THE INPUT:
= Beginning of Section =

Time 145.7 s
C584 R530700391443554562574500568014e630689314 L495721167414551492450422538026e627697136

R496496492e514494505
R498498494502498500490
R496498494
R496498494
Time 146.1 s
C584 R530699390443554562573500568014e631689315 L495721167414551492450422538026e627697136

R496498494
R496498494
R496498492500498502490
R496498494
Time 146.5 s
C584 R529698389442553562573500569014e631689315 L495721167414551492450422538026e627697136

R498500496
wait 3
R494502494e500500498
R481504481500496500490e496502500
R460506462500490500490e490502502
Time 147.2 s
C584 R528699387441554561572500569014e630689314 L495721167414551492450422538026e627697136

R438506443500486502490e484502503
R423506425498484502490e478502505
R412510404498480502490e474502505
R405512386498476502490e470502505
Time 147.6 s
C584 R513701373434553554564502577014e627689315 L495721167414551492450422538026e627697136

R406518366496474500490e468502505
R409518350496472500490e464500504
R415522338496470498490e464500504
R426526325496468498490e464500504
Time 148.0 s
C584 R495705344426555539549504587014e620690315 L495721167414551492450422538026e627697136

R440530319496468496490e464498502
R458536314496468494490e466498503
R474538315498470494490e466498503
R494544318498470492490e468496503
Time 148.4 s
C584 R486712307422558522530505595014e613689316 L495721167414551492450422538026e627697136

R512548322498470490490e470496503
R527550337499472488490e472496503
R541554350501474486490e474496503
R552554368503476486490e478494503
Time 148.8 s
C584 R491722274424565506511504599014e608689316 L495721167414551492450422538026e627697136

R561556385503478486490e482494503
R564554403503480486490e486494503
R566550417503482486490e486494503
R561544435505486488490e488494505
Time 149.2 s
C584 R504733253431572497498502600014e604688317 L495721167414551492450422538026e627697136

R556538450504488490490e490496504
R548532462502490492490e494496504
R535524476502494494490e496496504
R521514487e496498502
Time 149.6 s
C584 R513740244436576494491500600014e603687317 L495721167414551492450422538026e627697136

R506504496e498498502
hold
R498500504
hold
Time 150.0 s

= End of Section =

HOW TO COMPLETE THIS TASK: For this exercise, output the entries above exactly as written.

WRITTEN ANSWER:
Time 145.7 s
C584 R530700391443554562574500568014e630689314 L495721167414551492450422538026e627697136

R496496492e514494505
R498498494502498500490
R496498494
R496498494
Time 146.1 s
C584 R530699390443554562573500568014e631689315 L495721167414551492450422538026e627697136

R496498494
R496498494
R496498492500498502490
R496498494
Time 146.5 s
C584 R529698389442553562573500569014e631689315 L495721167414551492450422538026e627697136

R498500496
wait 3
R494502494e500500498
R481504481500496500490e496502500
R460506462500490500490e490502502
Time 147.2 s
C584 R528699387441554561572500569014e630689314 L495721167414551492450422538026e627697136

R438506443500486502490e484502503
R423506425498484502490e478502505
R412510404498480502490e474502505
R405512386498476502490e470502505
Time 147.6 s
C584 R513701373434553554564502577014e627689315 L495721167414551492450422538026e627697136

R406518366496474500490e468502505
R409518350496472500490e464500504
R415522338496470498490e464500504
R426526325496468498490e464500504
Time 148.0 s
C584 R495705344426555539549504587014e620690315 L495721167414551492450422538026e627697136

R440530319496468496490e464498502
R458536314496468494490e466498503
R474538315498470494490e466498503
R494544318498470492490e468496503
Time 148.4 s
C584 R486712307422558522530505595014e613689316 L495721167414551492450422538026e627697136

R512548322498470490490e470496503
R527550337499472488490e472496503
R541554350501474486490e474496503
R552554368503476486490e478494503
Time 148.8 s
C584 R491722274424565506511504599014e608689316 L495721167414551492450422538026e627697136

R561556385503478486490e482494503
R564554403503480486490e486494503
R566550417503482486490e486494503
R561544435505486488490e488494505
Time 149.2 s
C584 R504733253431572497498502600014e604688317 L495721167414551492450422538026e627697136

R556538450504488490490e490496504
R548532462502490492490e494496504
R535524476502494494490e496496504
R521514487e496498502
Time 149.6 s
C584 R513740244436576494491500600014e603687317 L495721167414551492450422538026e627697136

R506504496e498498502
hold
R498500504
hold
Time 150.0 s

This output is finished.